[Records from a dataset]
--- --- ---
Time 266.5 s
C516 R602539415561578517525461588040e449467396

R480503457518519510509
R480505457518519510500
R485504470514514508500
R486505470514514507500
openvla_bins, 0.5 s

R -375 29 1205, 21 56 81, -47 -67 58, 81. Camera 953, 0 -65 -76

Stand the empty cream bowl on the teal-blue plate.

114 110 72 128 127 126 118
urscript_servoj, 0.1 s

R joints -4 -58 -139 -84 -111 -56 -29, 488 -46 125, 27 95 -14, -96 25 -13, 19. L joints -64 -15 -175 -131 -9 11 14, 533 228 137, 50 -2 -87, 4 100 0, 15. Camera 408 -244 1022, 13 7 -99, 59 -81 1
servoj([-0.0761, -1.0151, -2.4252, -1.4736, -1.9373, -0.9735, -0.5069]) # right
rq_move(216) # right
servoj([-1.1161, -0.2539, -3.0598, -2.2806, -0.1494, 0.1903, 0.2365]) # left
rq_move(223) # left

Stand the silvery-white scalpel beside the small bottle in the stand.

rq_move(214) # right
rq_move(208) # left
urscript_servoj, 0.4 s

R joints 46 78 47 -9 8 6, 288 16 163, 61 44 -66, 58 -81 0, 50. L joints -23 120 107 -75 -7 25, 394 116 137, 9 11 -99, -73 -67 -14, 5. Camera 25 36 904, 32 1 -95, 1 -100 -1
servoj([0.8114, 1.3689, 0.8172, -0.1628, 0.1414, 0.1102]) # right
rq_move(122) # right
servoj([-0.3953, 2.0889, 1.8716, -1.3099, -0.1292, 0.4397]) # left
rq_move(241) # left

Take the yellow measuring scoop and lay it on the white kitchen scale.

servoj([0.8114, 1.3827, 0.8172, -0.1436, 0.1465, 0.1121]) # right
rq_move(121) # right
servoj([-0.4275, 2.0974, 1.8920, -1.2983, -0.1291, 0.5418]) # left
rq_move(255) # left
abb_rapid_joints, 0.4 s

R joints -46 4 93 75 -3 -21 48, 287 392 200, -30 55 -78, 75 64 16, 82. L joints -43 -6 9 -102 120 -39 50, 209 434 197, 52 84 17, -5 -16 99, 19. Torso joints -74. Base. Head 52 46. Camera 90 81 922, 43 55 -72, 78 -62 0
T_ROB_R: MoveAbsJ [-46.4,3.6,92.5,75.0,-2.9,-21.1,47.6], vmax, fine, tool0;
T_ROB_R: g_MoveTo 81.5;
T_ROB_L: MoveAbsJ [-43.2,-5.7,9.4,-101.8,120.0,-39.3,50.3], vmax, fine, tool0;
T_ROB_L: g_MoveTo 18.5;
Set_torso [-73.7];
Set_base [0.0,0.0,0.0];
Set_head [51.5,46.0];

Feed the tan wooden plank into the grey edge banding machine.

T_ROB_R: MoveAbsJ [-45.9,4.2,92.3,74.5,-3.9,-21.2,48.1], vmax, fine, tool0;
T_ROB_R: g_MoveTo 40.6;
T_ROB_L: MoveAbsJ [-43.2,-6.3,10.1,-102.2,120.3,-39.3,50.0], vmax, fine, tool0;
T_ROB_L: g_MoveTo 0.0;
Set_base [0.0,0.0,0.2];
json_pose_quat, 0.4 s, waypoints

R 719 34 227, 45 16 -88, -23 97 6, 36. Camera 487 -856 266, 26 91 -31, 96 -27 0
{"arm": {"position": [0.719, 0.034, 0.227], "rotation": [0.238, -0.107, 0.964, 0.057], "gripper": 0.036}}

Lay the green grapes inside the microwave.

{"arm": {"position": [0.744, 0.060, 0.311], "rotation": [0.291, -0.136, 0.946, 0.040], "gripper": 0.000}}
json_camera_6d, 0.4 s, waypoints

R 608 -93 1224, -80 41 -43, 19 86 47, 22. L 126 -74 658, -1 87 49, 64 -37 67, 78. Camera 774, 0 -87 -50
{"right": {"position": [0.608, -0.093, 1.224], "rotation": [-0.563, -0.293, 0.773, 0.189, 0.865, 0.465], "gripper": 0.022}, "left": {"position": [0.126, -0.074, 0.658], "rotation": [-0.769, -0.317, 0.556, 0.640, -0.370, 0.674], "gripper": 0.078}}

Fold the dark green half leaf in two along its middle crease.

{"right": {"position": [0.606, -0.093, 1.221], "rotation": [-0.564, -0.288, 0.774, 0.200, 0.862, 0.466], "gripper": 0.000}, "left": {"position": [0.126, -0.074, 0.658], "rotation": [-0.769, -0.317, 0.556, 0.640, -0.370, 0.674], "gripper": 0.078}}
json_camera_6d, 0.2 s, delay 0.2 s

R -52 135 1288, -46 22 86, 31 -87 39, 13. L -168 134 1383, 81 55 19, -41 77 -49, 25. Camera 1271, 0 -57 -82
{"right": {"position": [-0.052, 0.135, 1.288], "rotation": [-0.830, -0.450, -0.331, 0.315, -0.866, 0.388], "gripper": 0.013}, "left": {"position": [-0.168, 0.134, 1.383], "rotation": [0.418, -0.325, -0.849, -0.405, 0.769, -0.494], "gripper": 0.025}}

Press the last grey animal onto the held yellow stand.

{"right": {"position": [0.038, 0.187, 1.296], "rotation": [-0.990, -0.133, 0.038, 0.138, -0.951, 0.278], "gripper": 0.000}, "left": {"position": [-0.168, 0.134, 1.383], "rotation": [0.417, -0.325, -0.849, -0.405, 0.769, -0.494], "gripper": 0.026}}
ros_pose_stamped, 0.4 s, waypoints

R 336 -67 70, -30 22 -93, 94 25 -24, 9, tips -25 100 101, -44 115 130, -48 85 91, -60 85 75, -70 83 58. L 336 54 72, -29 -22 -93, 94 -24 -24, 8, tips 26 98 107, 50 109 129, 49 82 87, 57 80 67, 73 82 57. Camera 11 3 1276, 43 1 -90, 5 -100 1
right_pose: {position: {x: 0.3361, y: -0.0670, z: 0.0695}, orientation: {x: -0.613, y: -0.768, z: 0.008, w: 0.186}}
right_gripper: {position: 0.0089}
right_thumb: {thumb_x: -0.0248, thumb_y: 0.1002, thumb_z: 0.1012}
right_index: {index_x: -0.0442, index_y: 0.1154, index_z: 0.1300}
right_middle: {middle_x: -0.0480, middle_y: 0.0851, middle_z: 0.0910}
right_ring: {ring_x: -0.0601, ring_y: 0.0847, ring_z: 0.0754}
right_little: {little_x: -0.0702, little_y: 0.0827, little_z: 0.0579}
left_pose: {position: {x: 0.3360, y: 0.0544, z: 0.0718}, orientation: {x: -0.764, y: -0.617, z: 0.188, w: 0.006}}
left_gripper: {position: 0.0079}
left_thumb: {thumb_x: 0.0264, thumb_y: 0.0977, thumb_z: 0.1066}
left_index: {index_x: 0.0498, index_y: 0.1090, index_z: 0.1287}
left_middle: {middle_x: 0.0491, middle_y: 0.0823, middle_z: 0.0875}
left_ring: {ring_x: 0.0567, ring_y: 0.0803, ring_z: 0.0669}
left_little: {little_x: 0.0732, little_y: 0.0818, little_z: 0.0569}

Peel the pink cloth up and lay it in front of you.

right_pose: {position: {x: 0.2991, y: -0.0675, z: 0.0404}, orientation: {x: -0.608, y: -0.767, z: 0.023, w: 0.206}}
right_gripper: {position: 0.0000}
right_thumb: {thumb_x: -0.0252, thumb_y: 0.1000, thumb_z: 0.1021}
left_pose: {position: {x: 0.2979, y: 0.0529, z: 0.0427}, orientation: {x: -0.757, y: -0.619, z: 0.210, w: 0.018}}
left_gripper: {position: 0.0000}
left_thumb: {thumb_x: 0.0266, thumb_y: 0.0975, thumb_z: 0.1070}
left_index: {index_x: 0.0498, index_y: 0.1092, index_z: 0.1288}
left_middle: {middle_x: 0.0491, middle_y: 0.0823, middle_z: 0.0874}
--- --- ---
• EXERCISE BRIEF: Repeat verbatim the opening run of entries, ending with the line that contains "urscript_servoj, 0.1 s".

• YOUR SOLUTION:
Time 266.5 s
C516 R602539415561578517525461588040e449467396

R480503457518519510509
R480505457518519510500
R485504470514514508500
R486505470514514507500
openvla_bins, 0.5 s

R -375 29 1205, 21 56 81, -47 -67 58, 81. Camera 953, 0 -65 -76

Stand the empty cream bowl on the teal-blue plate.

114 110 72 128 127 126 118
urscript_servoj, 0.1 s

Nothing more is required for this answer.